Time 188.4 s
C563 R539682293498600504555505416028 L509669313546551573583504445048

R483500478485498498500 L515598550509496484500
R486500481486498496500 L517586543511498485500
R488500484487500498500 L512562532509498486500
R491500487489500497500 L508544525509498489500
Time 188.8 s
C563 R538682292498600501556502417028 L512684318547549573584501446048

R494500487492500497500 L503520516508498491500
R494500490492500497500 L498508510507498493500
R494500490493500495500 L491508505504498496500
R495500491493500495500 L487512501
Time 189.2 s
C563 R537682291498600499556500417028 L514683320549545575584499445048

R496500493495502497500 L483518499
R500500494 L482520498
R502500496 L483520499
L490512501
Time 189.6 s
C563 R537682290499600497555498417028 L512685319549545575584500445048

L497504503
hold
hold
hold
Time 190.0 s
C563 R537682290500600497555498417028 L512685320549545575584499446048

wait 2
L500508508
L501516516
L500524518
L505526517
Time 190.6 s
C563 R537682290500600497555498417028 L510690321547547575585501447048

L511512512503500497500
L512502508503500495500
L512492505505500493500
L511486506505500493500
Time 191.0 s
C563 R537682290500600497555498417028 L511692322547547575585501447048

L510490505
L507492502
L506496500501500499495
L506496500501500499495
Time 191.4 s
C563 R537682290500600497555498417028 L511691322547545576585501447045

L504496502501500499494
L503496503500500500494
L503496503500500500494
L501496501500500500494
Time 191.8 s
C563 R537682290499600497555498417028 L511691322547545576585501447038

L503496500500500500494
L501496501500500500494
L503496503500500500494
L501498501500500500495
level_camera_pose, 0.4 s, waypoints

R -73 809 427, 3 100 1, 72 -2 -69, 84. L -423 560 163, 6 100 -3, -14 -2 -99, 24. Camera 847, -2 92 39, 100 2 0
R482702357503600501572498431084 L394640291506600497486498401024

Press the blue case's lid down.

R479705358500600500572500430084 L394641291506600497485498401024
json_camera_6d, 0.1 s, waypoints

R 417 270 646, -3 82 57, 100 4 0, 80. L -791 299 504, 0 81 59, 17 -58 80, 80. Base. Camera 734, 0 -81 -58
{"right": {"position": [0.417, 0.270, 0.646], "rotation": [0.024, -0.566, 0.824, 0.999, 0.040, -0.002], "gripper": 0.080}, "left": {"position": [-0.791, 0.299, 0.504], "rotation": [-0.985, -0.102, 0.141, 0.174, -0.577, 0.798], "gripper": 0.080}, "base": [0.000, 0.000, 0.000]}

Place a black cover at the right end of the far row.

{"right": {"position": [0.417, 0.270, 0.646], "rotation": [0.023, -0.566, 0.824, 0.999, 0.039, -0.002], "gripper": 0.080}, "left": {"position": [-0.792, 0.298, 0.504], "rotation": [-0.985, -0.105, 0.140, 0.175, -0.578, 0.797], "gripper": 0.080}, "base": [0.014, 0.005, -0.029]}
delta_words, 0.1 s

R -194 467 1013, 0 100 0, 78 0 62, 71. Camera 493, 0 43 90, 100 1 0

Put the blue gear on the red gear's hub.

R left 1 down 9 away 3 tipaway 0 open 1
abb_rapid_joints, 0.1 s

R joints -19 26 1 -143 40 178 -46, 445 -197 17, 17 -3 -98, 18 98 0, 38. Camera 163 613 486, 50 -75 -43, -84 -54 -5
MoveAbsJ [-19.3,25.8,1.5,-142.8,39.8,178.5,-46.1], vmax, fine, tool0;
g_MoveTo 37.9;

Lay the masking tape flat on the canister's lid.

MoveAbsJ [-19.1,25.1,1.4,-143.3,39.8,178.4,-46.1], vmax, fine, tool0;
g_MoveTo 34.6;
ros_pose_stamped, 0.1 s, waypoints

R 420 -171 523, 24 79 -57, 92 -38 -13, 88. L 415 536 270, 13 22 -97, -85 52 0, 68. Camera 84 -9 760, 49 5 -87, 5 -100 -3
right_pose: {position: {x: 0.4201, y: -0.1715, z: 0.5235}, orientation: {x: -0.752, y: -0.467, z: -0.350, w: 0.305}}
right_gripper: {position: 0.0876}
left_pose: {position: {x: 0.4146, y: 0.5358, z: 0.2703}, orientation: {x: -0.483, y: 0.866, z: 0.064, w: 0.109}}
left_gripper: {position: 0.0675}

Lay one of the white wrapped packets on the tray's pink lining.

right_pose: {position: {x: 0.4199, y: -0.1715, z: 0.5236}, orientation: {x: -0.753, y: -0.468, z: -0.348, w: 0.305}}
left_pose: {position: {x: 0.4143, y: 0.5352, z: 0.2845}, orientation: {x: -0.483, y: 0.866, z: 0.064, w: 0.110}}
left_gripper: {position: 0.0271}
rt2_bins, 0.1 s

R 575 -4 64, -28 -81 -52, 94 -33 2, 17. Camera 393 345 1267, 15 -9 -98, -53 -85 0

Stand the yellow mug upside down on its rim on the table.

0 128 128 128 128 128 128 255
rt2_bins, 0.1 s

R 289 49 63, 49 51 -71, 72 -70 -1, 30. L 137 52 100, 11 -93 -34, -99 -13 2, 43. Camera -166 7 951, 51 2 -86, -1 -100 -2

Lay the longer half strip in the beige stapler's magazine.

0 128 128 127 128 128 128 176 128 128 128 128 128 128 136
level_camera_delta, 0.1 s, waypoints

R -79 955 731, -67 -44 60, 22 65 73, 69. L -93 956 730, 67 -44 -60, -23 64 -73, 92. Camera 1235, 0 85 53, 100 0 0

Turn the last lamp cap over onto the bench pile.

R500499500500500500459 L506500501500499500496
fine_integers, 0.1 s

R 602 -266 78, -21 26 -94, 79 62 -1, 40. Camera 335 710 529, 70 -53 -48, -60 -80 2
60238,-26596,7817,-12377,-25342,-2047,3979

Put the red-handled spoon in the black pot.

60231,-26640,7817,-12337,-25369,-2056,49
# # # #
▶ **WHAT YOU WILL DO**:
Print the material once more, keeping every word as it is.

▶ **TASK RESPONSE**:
Time 188.4 s
C563 R539682293498600504555505416028 L509669313546551573583504445048

R483500478485498498500 L515598550509496484500
R486500481486498496500 L517586543511498485500
R488500484487500498500 L512562532509498486500
R491500487489500497500 L508544525509498489500
Time 188.8 s
C563 R538682292498600501556502417028 L512684318547549573584501446048

R494500487492500497500 L503520516508498491500
R494500490492500497500 L498508510507498493500
R494500490493500495500 L491508505504498496500
R495500491493500495500 L487512501
Time 189.2 s
C563 R537682291498600499556500417028 L514683320549545575584499445048

R496500493495502497500 L483518499
R500500494 L482520498
R502500496 L483520499
L490512501
Time 189.6 s
C563 R537682290499600497555498417028 L512685319549545575584500445048

L497504503
hold
hold
hold
Time 190.0 s
C563 R537682290500600497555498417028 L512685320549545575584499446048

wait 2
L500508508
L501516516
L500524518
L505526517
Time 190.6 s
C563 R537682290500600497555498417028 L510690321547547575585501447048

L511512512503500497500
L512502508503500495500
L512492505505500493500
L511486506505500493500
Time 191.0 s
C563 R537682290500600497555498417028 L511692322547547575585501447048

L510490505
L507492502
L506496500501500499495
L506496500501500499495
Time 191.4 s
C563 R537682290500600497555498417028 L511691322547545576585501447045

L504496502501500499494
L503496503500500500494
L503496503500500500494
L501496501500500500494
Time 191.8 s
C563 R537682290499600497555498417028 L511691322547545576585501447038

L503496500500500500494
L501496501500500500494
L503496503500500500494
L501498501500500500495
level_camera_pose, 0.4 s, waypoints

R -73 809 427, 3 100 1, 72 -2 -69, 84. L -423 560 163, 6 100 -3, -14 -2 -99, 24. Camera 847, -2 92 39, 100 2 0
R482702357503600501572498431084 L394640291506600497486498401024

Press the blue case's lid down.

R479705358500600500572500430084 L394641291506600497485498401024
json_camera_6d, 0.1 s, waypoints

R 417 270 646, -3 82 57, 100 4 0, 80. L -791 299 504, 0 81 59, 17 -58 80, 80. Base. Camera 734, 0 -81 -58
{"right": {"position": [0.417, 0.270, 0.646], "rotation": [0.024, -0.566, 0.824, 0.999, 0.040, -0.002], "gripper": 0.080}, "left": {"position": [-0.791, 0.299, 0.504], "rotation": [-0.985, -0.102, 0.141, 0.174, -0.577, 0.798], "gripper": 0.080}, "base": [0.000, 0.000, 0.000]}

Place a black cover at the right end of the far row.

{"right": {"position": [0.417, 0.270, 0.646], "rotation": [0.023, -0.566, 0.824, 0.999, 0.039, -0.002], "gripper": 0.080}, "left": {"position": [-0.792, 0.298, 0.504], "rotation": [-0.985, -0.105, 0.140, 0.175, -0.578, 0.797], "gripper": 0.080}, "base": [0.014, 0.005, -0.029]}
delta_words, 0.1 s

R -194 467 1013, 0 100 0, 78 0 62, 71. Camera 493, 0 43 90, 100 1 0

Put the blue gear on the red gear's hub.

R left 1 down 9 away 3 tipaway 0 open 1
abb_rapid_joints, 0.1 s

R joints -19 26 1 -143 40 178 -46, 445 -197 17, 17 -3 -98, 18 98 0, 38. Camera 163 613 486, 50 -75 -43, -84 -54 -5
MoveAbsJ [-19.3,25.8,1.5,-142.8,39.8,178.5,-46.1], vmax, fine, tool0;
g_MoveTo 37.9;

Lay the masking tape flat on the canister's lid.

MoveAbsJ [-19.1,25.1,1.4,-143.3,39.8,178.4,-46.1], vmax, fine, tool0;
g_MoveTo 34.6;
ros_pose_stamped, 0.1 s, waypoints

R 420 -171 523, 24 79 -57, 92 -38 -13, 88. L 415 536 270, 13 22 -97, -85 52 0, 68. Camera 84 -9 760, 49 5 -87, 5 -100 -3
right_pose: {position: {x: 0.4201, y: -0.1715, z: 0.5235}, orientation: {x: -0.752, y: -0.467, z: -0.350, w: 0.305}}
right_gripper: {position: 0.0876}
left_pose: {position: {x: 0.4146, y: 0.5358, z: 0.2703}, orientation: {x: -0.483, y: 0.866, z: 0.064, w: 0.109}}
left_gripper: {position: 0.0675}

Lay one of the white wrapped packets on the tray's pink lining.

right_pose: {position: {x: 0.4199, y: -0.1715, z: 0.5236}, orientation: {x: -0.753, y: -0.468, z: -0.348, w: 0.305}}
left_pose: {position: {x: 0.4143, y: 0.5352, z: 0.2845}, orientation: {x: -0.483, y: 0.866, z: 0.064, w: 0.110}}
left_gripper: {position: 0.0271}
rt2_bins, 0.1 s

R 575 -4 64, -28 -81 -52, 94 -33 2, 17. Camera 393 345 1267, 15 -9 -98, -53 -85 0

Stand the yellow mug upside down on its rim on the table.

0 128 128 128 128 128 128 255
rt2_bins, 0.1 s

R 289 49 63, 49 51 -71, 72 -70 -1, 30. L 137 52 100, 11 -93 -34, -99 -13 2, 43. Camera -166 7 951, 51 2 -86, -1 -100 -2

Lay the longer half strip in the beige stapler's magazine.

0 128 128 127 128 128 128 176 128 128 128 128 128 128 136
level_camera_delta, 0.1 s, waypoints

R -79 955 731, -67 -44 60, 22 65 73, 69. L -93 956 730, 67 -44 -60, -23 64 -73, 92. Camera 1235, 0 85 53, 100 0 0

Turn the last lamp cap over onto the bench pile.

R500499500500500500459 L506500501500499500496
fine_integers, 0.1 s

R 602 -266 78, -21 26 -94, 79 62 -1, 40. Camera 335 710 529, 70 -53 -48, -60 -80 2
60238,-26596,7817,-12377,-25342,-2047,3979

Put the red-handled spoon in the black pot.

60231,-26640,7817,-12337,-25369,-2056,49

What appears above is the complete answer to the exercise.